RBC Travel Insurance Co. v. Aviva Canada Ltd., [2006] O.J. No. 3773, Ontario Court of Appeal

On July 11, 2003, Jennifer Currie (“Currie”) was injured in a motor vehicle accident in the State of Michigan and, as a result, required emergency medical services in Michigan. At the time of the accident, Currie was insured under two policies: (1) a standard Ontario automobile policy issued by Aviva Canada Ltd. (“Aviva”) and (2) a travel insurance policy issued by RBC Travel. Currie contacted RBC Travel and made an emergency claim for medical expenses. RBC Travel paid the total claim in the sum of $23,960.82 on behalf of Currie. RBC Travel then brought the within proceeding for reimbursement by Aviva of the amount paid on behalf of Currie. On application for summary judgment, the motions judge found that both the RBC Travel policy and the Aviva policy provided primary coverage. As a result, the motions judge’s view was that section 268(6) of the Insurance Act, R.S.O. 1990, c.I.8 applied. That section provides that an automobile policy is “excess to any other insurance not being automobile of the same type”. The motions judge concluded that RBC Travel was solely responsible to pay Currie’s medical expenses. RBC Travel appealed that decision.

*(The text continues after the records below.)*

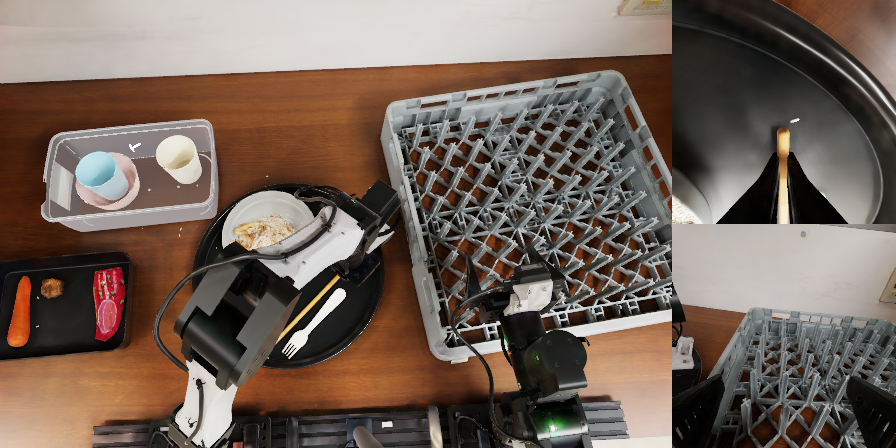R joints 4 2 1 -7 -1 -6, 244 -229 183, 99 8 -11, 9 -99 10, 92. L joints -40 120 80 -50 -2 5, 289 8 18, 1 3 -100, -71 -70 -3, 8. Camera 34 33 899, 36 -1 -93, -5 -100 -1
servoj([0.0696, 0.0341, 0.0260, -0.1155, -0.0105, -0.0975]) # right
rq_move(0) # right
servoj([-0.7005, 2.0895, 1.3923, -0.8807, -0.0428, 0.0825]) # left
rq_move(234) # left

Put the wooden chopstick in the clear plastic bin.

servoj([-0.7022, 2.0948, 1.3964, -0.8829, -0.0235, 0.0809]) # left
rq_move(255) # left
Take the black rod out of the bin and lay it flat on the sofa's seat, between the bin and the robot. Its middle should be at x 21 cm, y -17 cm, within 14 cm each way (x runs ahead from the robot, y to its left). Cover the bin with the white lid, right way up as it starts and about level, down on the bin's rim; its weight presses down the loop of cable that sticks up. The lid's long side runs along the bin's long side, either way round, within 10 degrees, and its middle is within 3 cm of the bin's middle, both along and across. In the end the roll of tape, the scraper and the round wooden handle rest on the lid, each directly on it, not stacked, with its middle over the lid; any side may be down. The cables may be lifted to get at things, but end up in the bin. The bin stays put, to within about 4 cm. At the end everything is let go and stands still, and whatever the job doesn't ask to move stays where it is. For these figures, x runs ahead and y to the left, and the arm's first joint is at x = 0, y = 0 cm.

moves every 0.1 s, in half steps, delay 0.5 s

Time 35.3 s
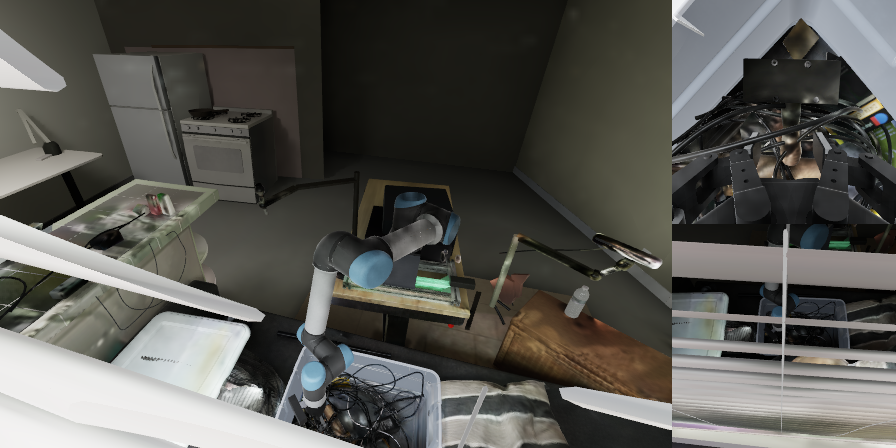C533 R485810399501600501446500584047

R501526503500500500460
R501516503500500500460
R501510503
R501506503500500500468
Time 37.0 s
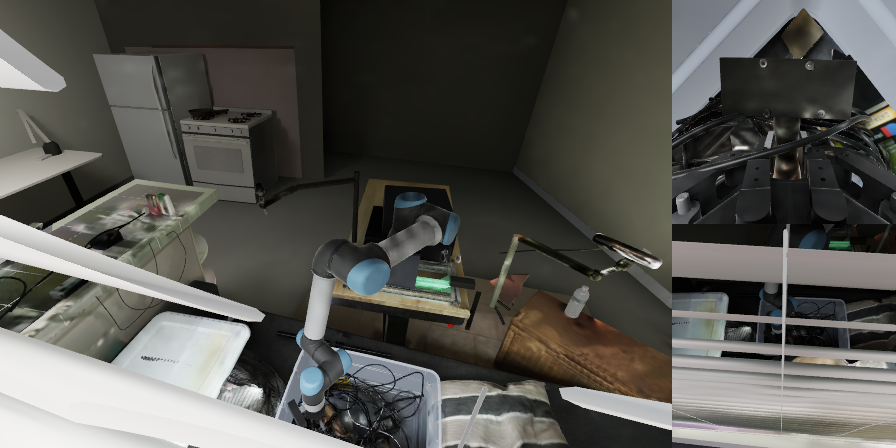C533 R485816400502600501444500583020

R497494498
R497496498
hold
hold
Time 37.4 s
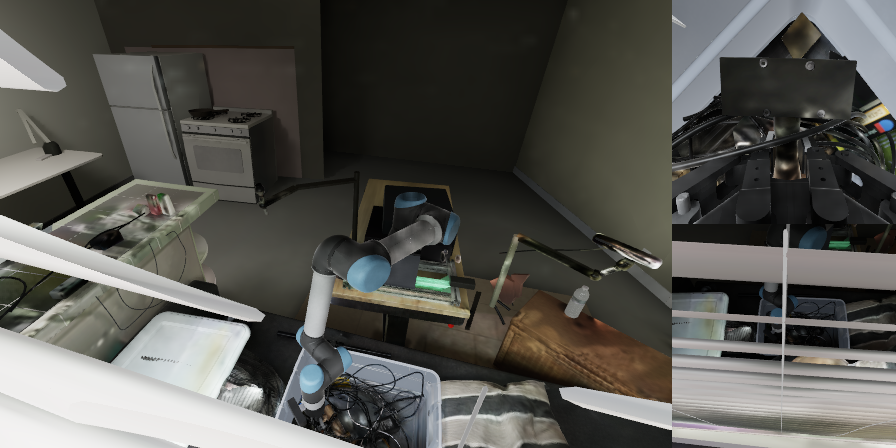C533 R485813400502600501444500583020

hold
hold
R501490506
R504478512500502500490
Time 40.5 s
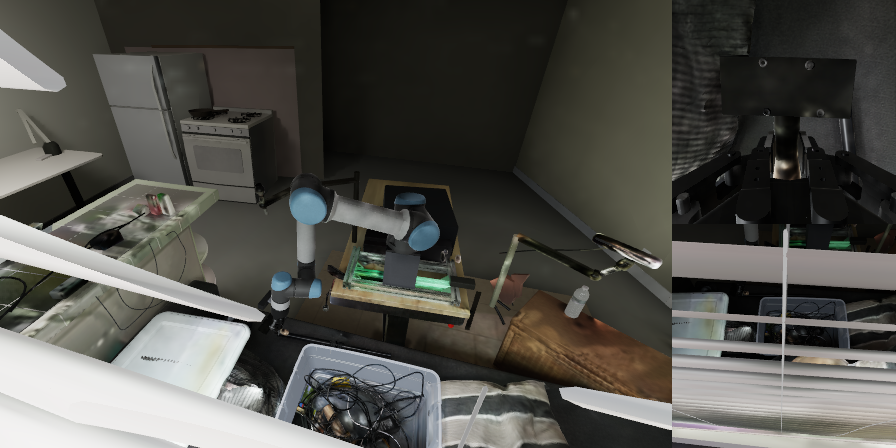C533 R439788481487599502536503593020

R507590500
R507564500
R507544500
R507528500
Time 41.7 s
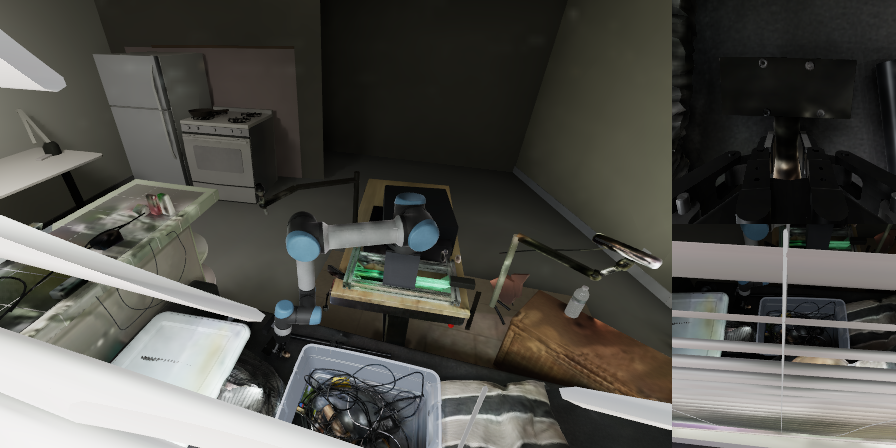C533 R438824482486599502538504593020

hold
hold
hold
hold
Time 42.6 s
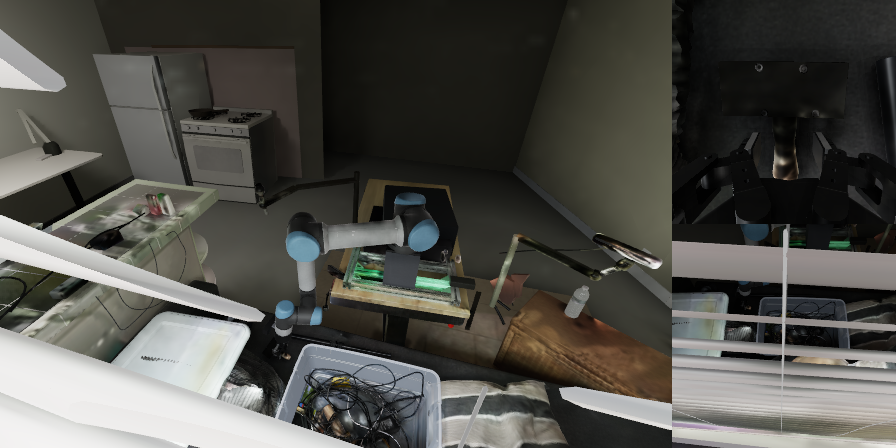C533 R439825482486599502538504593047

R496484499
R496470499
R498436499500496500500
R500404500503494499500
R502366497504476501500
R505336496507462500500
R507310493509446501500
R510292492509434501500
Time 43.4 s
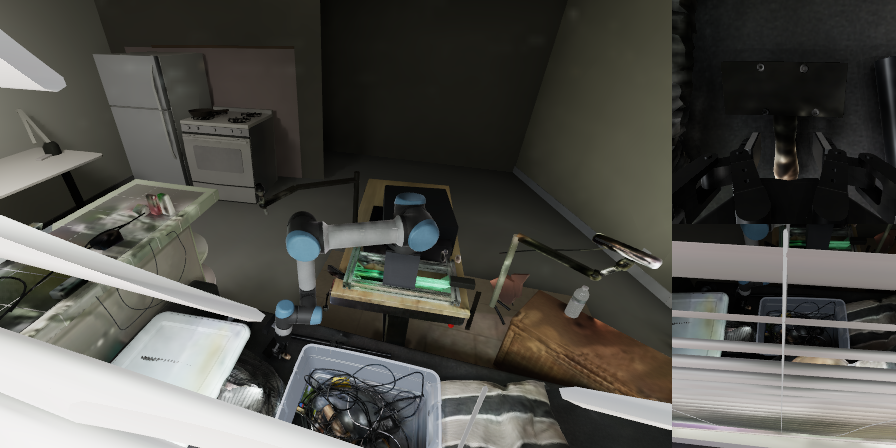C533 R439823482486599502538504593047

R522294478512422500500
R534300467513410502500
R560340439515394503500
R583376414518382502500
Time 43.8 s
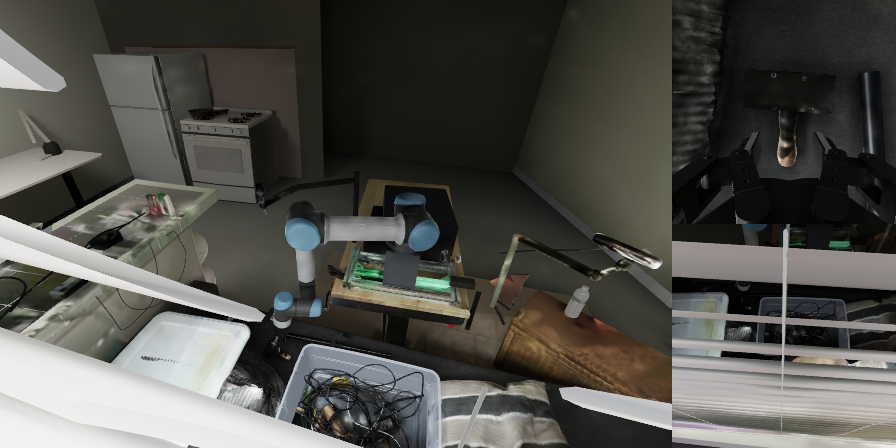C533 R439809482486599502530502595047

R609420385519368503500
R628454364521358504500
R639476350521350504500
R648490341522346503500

The Court of Appeal compared the wordings of the respective policies noting that the RBC Travel policy clearly specified that the travel insurance was excess to both Provincial Health Insurance and any other insurance or benefits plan under which the insured was covered. In contrast, the Aviva policy, in the form of the standard Ontario automobile policy known as OAP1, provided only that payment was not required under the policy for that portion “for which payment is reasonably available to the insured person under any insurance plan ….” The Court noted that the language of the two policies was not easily reconciled.

The Court cited from the case of In Travel Insurance Co-Ordinators v. ING Halifax Insurance Co. (2001), 57 O.R. (3d) 406 (Sup. Ct.) aff’d [2002] O.J. No. 3566 (C.A.) where the Court was asked to consider section 268(6) of the Insurance Act in the context of conflicts between travel insurance and statutory accident benefit coverage. In Travel Insurance (“Travel Insurance”), the Court stated:

…The subsection must, in my opinion, be read as making the SAB excess to any other insurance which is, by its own terms, bound to provide ‘first dollar coverage’. Since the applicant’s policy is, by its own terms, a second payor, s. 268(6) has no effect.

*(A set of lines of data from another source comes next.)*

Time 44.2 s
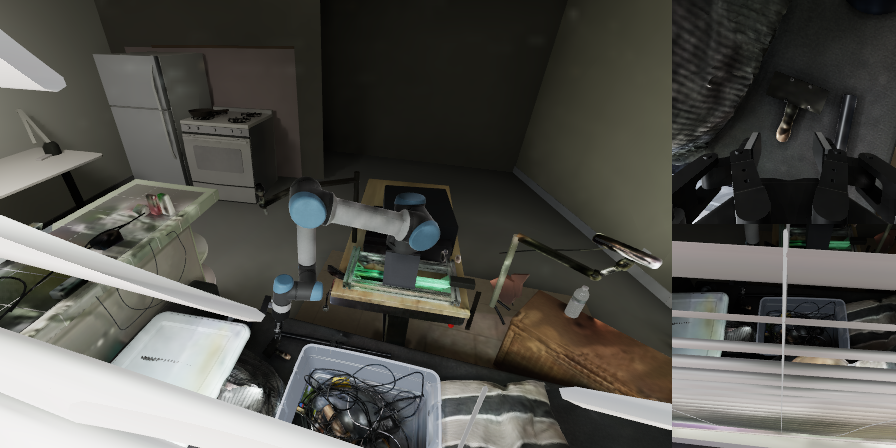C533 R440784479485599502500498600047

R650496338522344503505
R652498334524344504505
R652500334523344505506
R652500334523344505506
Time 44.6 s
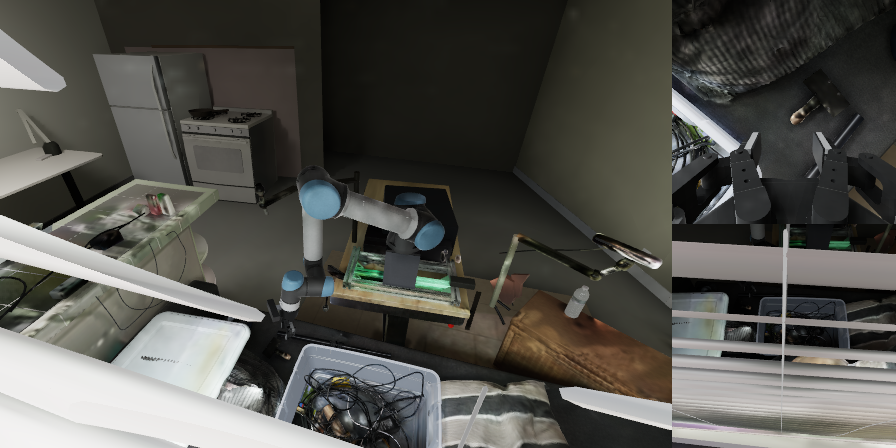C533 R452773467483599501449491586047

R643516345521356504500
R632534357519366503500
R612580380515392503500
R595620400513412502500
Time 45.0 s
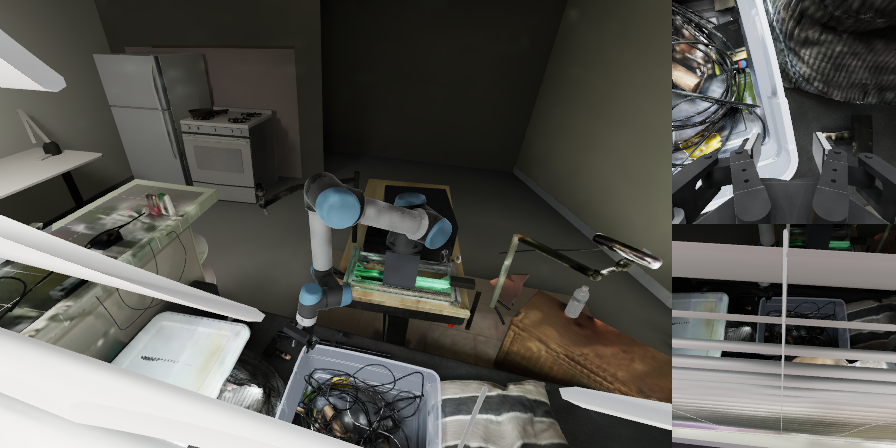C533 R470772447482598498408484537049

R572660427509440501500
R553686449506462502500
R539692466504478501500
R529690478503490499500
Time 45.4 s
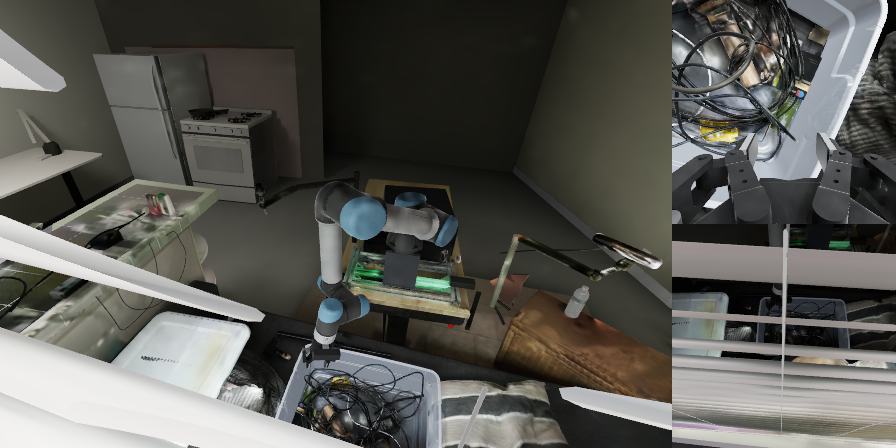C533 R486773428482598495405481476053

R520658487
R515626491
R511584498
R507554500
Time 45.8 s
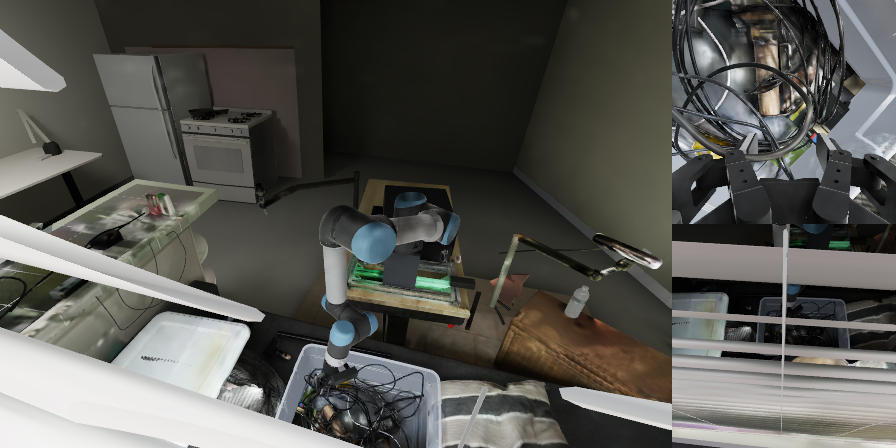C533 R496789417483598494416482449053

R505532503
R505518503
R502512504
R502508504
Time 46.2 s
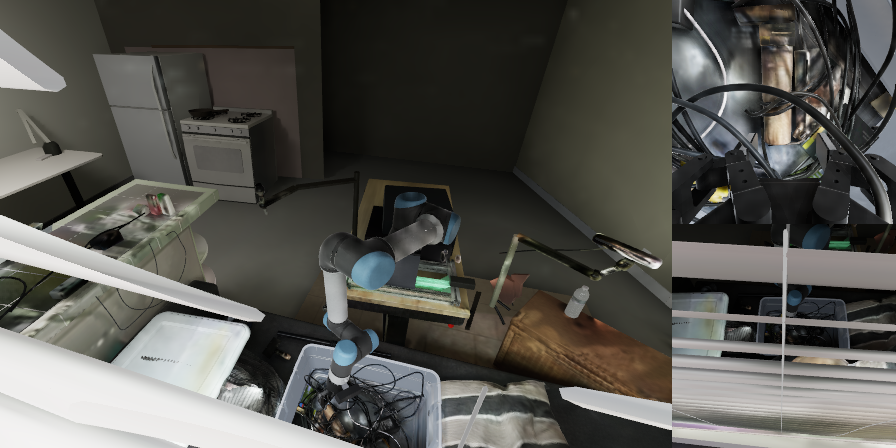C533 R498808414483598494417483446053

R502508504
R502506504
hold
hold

In this case, the Court found that the plain meaning of the RBC Travel policy wording clearly lead to the conclusion that the Travel Policy provided excess coverage where other coverage existed for the same loss. As the RBC Travel Policy, by its own terms, did not provide first payor coverage, the Court held that s. 268(6) had no application. In the result, the appeal was allowed and the decision of the motions judge was set aside.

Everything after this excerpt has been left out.